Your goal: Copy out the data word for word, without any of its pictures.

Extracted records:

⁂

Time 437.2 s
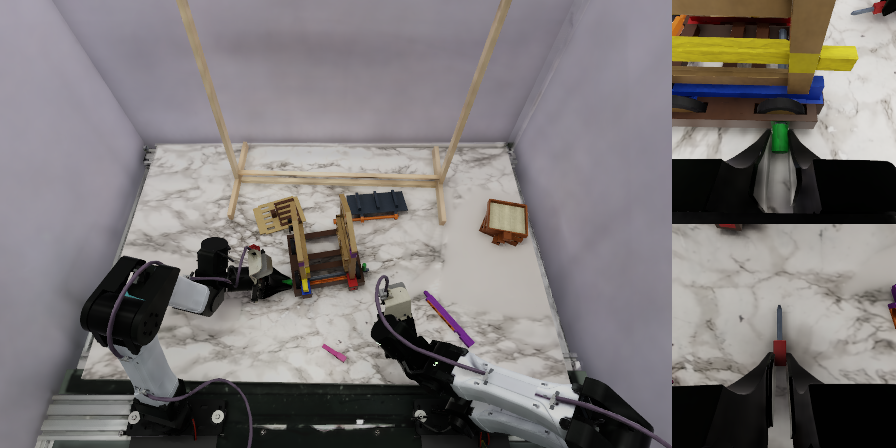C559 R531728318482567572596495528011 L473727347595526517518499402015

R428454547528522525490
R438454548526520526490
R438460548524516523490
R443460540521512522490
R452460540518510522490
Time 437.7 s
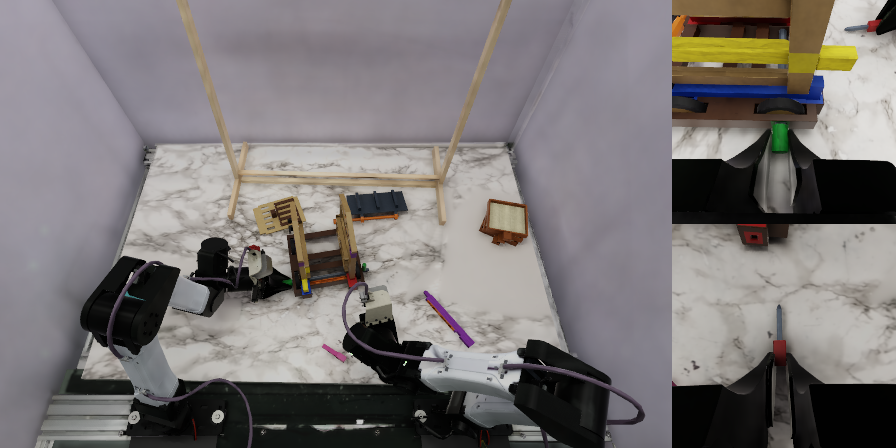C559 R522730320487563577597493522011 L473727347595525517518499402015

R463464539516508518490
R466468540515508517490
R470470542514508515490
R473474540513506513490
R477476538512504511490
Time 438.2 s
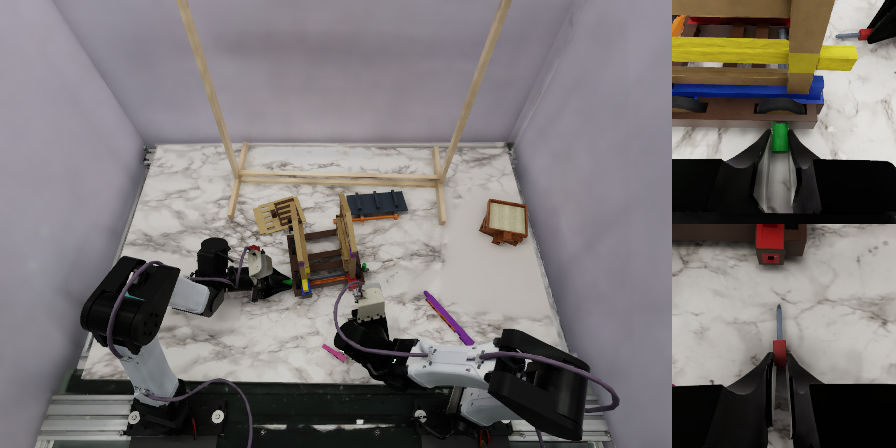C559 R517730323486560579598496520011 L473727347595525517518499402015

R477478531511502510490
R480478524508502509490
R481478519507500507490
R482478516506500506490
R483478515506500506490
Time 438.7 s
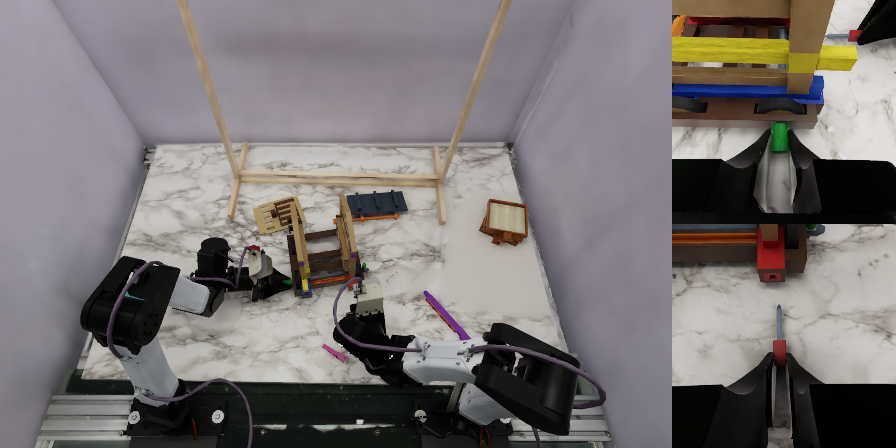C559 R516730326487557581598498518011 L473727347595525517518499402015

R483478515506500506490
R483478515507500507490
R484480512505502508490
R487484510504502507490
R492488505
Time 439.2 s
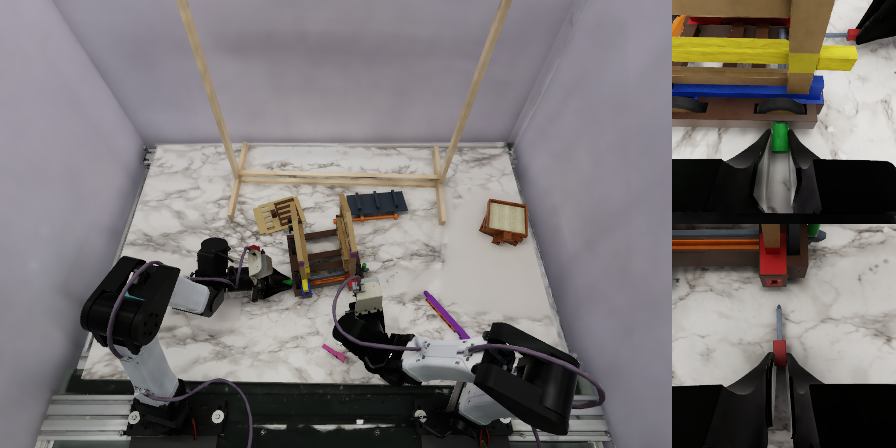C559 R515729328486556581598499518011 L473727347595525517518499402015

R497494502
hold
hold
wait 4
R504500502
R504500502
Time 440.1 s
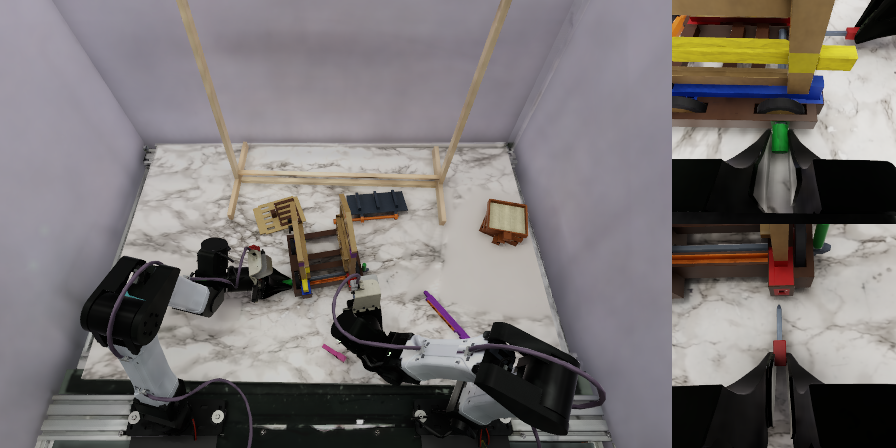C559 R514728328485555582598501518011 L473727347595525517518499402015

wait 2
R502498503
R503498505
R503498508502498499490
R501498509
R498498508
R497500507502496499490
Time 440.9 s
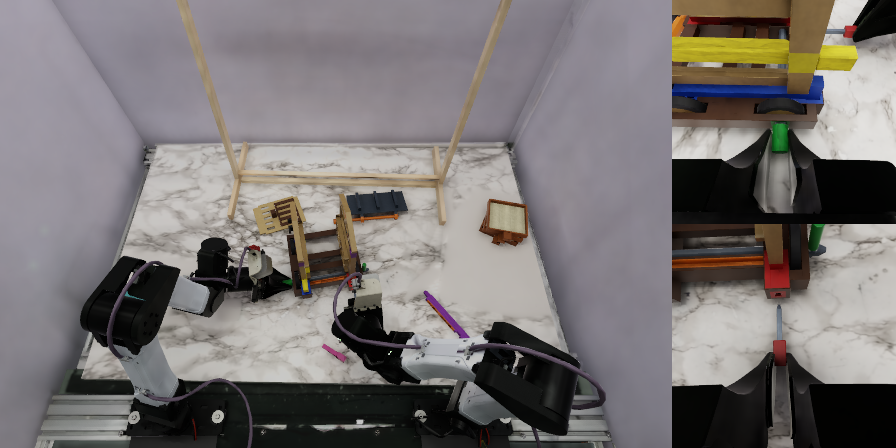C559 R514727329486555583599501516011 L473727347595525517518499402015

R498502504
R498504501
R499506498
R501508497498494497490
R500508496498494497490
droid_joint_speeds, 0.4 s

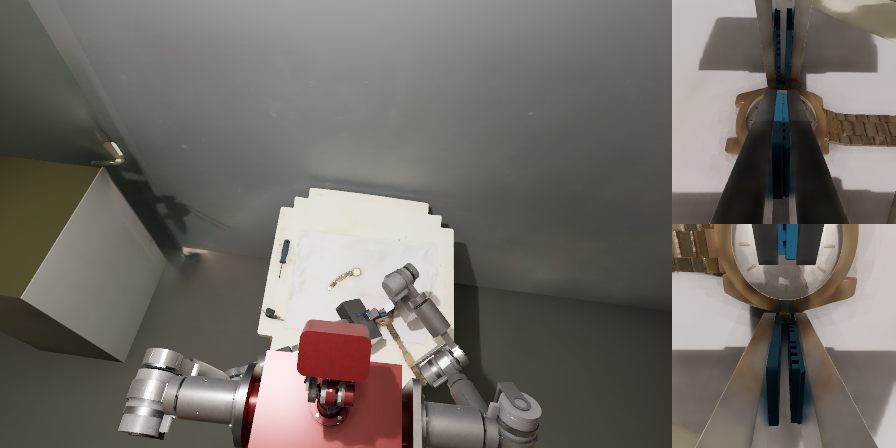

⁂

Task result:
Time 437.2 s
C559 R531728318482567572596495528011 L473727347595526517518499402015

R428454547528522525490
R438454548526520526490
R438460548524516523490
R443460540521512522490
R452460540518510522490
Time 437.7 s
C559 R522730320487563577597493522011 L473727347595525517518499402015

R463464539516508518490
R466468540515508517490
R470470542514508515490
R473474540513506513490
R477476538512504511490
Time 438.2 s
C559 R517730323486560579598496520011 L473727347595525517518499402015

R477478531511502510490
R480478524508502509490
R481478519507500507490
R482478516506500506490
R483478515506500506490
Time 438.7 s
C559 R516730326487557581598498518011 L473727347595525517518499402015

R483478515506500506490
R483478515507500507490
R484480512505502508490
R487484510504502507490
R492488505
Time 439.2 s
C559 R515729328486556581598499518011 L473727347595525517518499402015

R497494502
hold
hold
wait 4
R504500502
R504500502
Time 440.1 s
C559 R514728328485555582598501518011 L473727347595525517518499402015

wait 2
R502498503
R503498505
R503498508502498499490
R501498509
R498498508
R497500507502496499490
Time 440.9 s
C559 R514727329486555583599501516011 L473727347595525517518499402015

R498502504
R498504501
R499506498
R501508497498494497490
R500508496498494497490
droid_joint_speeds, 0.4 s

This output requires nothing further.